We also define a projection object with limiting attributes "name": 1 and "age": 1.
This will limit the results to only include the "name" and "age" fields.
We then perform the find query with the limiting attributes, sort the results by the "age" field in ascending order using sort, and limit the results to a maximum of 10 documents using limit.

In a single Python script :
import pymongo

# Connect to your local MongoDB
client = pymongo.MongoClient("mongodb://localhost:27017/")

# Using find, display all items in your collection to the screen
mycol = client["mydb"]["mycollection"]
for x in mycol.find():
  print(x)

# Create a find that using an $lt
query = { "age": { "$lt": 30 } }
result = mycol.find(query)
print(f"Documents where age < 30: {result.count()}")

# Create a find that using an $gte
query = { "age": { "$gte": 30 } }
result = mycol.find(query)
print(f"Documents where age >= 30: {result.count()}")

# Create a find that using an $eq
query = { "name": { "$eq": "John" } }
result = mycol.find(query)
print(f"Documents where name = 'John': {result.count()}")

# Create a find that using an $ne
query = { "name": { "$ne": "John" } }
result = mycol.find(query)
print(f"Documents where name != 'John': {result.count()}")

# Create a find that using an $or
query = { "$or": [ { "name": "John" }, { "age": { "$lt": 30 } } ] }
result = mycol.find(query)
print(f"Documents where name = 'John' or age < 30: {result.count()}")

# Create a find that using an $and
query = { "$and": [ { "name": "John" }, { "age": { "$lt": 30 } } ] }
result = mycol.find(query)
print(f"Documents where name = 'John' and age < 30: {result.count()}")

# Create a find that using an $not
query = { "name": { "$not": { "$eq": "John" } } }
result = mycol.find(query)
print(f"Documents where name != 'John': {result.count()}")

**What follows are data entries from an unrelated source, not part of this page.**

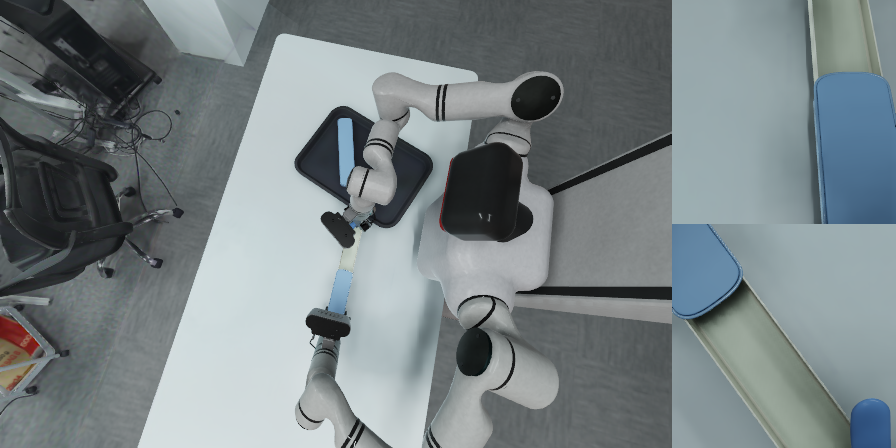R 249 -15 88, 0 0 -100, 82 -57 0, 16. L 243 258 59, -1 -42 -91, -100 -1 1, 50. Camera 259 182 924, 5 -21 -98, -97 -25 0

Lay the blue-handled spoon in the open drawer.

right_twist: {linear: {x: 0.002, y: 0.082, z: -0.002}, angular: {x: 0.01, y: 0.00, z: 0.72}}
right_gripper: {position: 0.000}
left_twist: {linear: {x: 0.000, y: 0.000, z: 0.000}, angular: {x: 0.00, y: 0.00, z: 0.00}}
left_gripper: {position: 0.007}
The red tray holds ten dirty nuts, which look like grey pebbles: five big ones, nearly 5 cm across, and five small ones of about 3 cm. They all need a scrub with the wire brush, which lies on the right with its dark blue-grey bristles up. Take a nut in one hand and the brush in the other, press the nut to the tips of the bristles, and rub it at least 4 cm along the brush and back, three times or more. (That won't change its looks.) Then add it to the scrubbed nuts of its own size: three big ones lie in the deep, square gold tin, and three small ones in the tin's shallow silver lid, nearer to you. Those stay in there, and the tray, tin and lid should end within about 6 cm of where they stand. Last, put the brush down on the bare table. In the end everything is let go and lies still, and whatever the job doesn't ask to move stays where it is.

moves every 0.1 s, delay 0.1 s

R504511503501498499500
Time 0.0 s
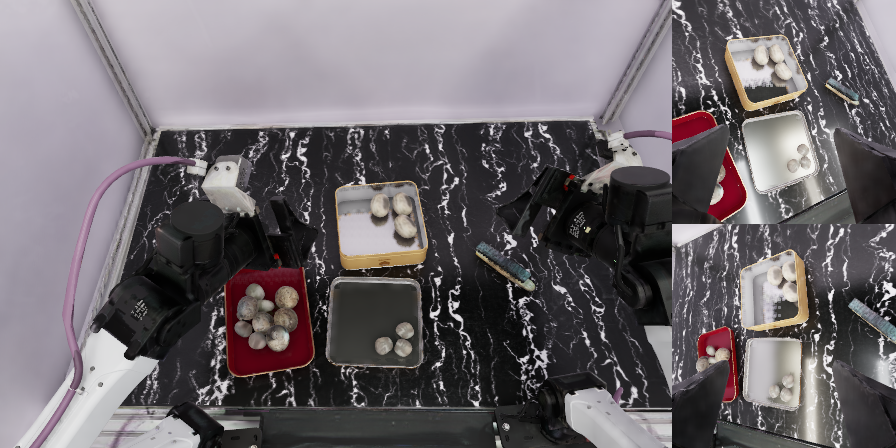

# Create a find that using an $exists
query = { "age": { "$exists": True } }
result = mycol.find(query)
print(f"Documents where age exists: {result.count()}")

# Create a find using {item: null } null search
query = { "item": None }
result = mycol.find(query)
print(f"Documents where item is null: {result.count()}")

# Create a find using {item: {$exists : false} } null search
query = { "item": { "$exists": False } }
result = mycol.find(query)
print(f"Documents where item does not exist: {result.count()}")

# Create a find using {item: {$type : 10} } null search
query = { "item": { "$type": 10 } }
result = mycol.find(query)
print(f"Documents where item is null or undefined: {result.count()}")